Defence investments remain unappealing

With geopolitical tensions rising globally, many investors have started reevaluating their approach to defence investments. Given India’s position as one of the main regional players in Asia and Stewart Investors’ strong presence in the country, one could expect the firm to pursue opportunities in the sector. However, while fully cognisant of the situation, Campbell points out the firm is sceptical of defence stocks.

While many institutional investors have a clear and pertinent moral argument for steering clear of defence investments, Campbell argues that the business case is also very weak. “Governments, as weapons purchasers, are not great customers. They impose incredibly onerous contractual terms. The negotiations are protracted and heavily bureaucratic. Payments take a long time, and after jumping over all those hurdles, companies are still left with a risky proposition because governments can normally renege on contracts, potentially tearing down the whole transaction, despite all the efforts that would have gone into it.”

Campbell is confident that healthy, sustainable returns can be achieved in India while remaining comfortably distant from the weapons industry: “There are better businesses than the defence industry from our point of view. There are over 50,000 companies out there. You don’t have to invest in those that blow things up. You can choose to help the businesses that make things and help humanity,” he concludes.
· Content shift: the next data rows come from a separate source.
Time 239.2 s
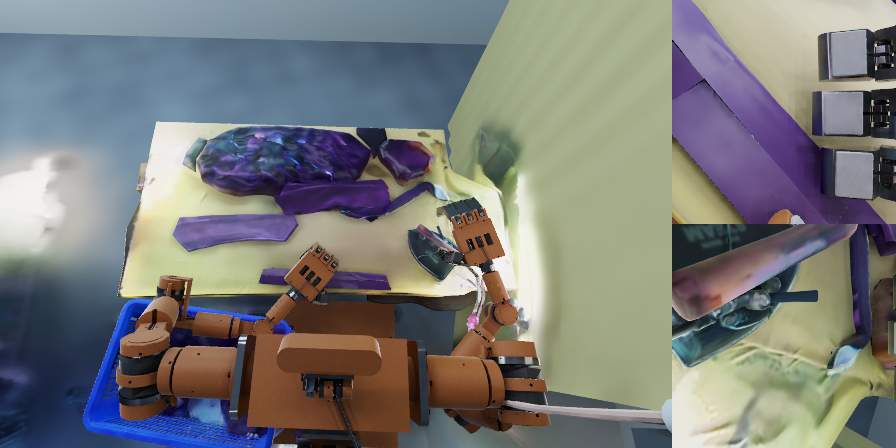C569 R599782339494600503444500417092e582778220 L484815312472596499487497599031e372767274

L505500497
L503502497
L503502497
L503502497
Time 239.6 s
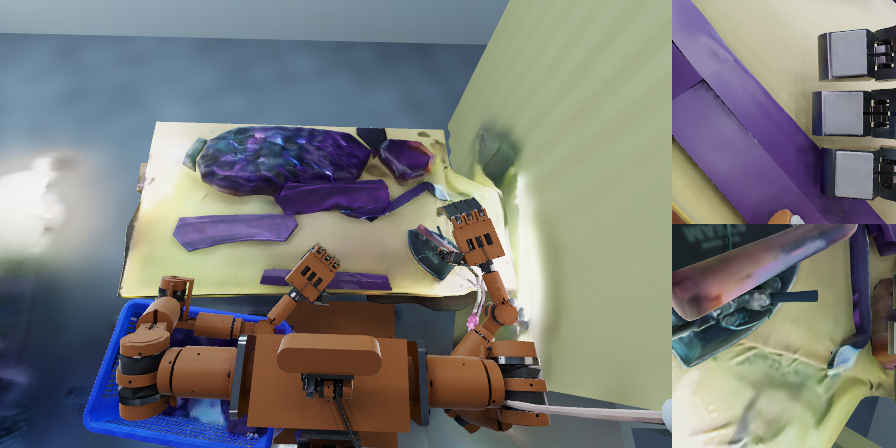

India: a trove of opportunities for the seasoned investor

India presents a compelling long-term investment case, underpinned by favourable demographics, robust democratic institutions, and a dynamic domestic market. For Stewart Investors, success in the region hinges on identifying resilient businesses led by trustworthy, forward-thinking leaders who prioritise sustainability and integrity. Rather than chasing short-term trends or mirroring global benchmarks, the firm focuses on deep local understanding and a commitment to human development. In an increasingly complex and competitive world, India offers a unique opportunity for patient capital to thrive by backing the right people, the right businesses, and the right values.